Background: Patients with septic knee arthritis tend to have prolonged pain, which may lead to a decrease in physical activity (PA). Pain catastrophizing, which is associated with chronic pain, is known to be a limiting factor for PA. An objective measurement of PA in patients with septic knee arthritis has not been reported.Here we describe the accelerometry-based measurement of the PA of a patient with septic knee arthritis before and after discharge, and we report the ability of follow-up outpatient physical therapy to increase PA.
Methods:A 70-year-old Japanese woman admitted to the hospital with a diagnosis of left septic knee arthritis presented with prolonged pain and pain catastrophizing in the left knee. We investigated her pre-and post-discharge PA by using an accelerometer. We also investigated her physical function, pain, and pain catastrophizing as a possible influence on PA. Follow-up outpatient physical therapy (consisting of PA feedback, counseling, and reassurance) was performed to improve the patient's physical function and increase her PA.
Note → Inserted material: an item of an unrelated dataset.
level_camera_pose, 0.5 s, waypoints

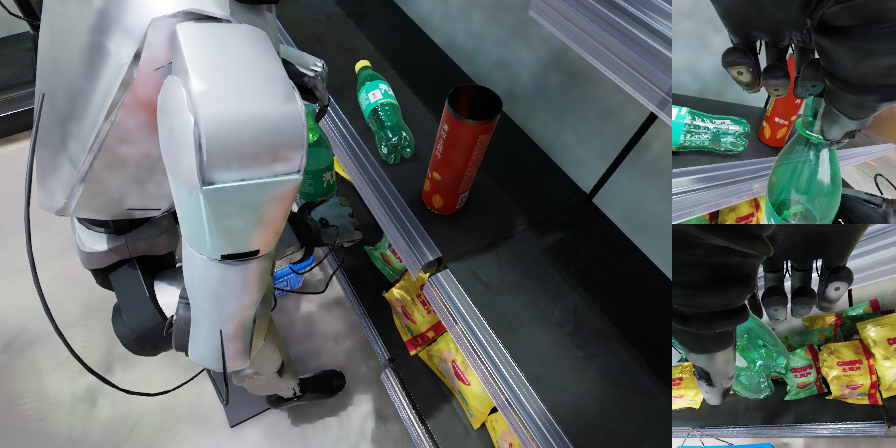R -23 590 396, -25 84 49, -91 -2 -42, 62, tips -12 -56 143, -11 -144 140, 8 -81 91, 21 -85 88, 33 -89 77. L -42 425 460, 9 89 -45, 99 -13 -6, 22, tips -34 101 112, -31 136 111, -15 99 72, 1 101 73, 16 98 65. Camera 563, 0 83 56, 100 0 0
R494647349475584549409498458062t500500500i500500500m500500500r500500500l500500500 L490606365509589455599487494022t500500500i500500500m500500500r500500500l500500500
Results:The patient's PA indicated general inactivity from pre-discharge to 1 month post-discharge, especially immediately post-discharge (sedentary behavior [SB]: 540-571.3 min/daytime, light-intensity PA: 145.8-177.8 min/daytime). The followup outpatient physical therapy was effective in increasing her physical function and PA (a 31-min decrease in SB, a 32-min increase in light-intensity PA) but was not effective in reducing her pain or pain catastrophizing.Discussion: Contrary to the general trend, this patient showed a decrease in PA after hospital discharge compared to PA during hospitalization. Follow-up outpatient physical therapy had the effect of increasing the patient's PA, which was decreased immediately post-discharge.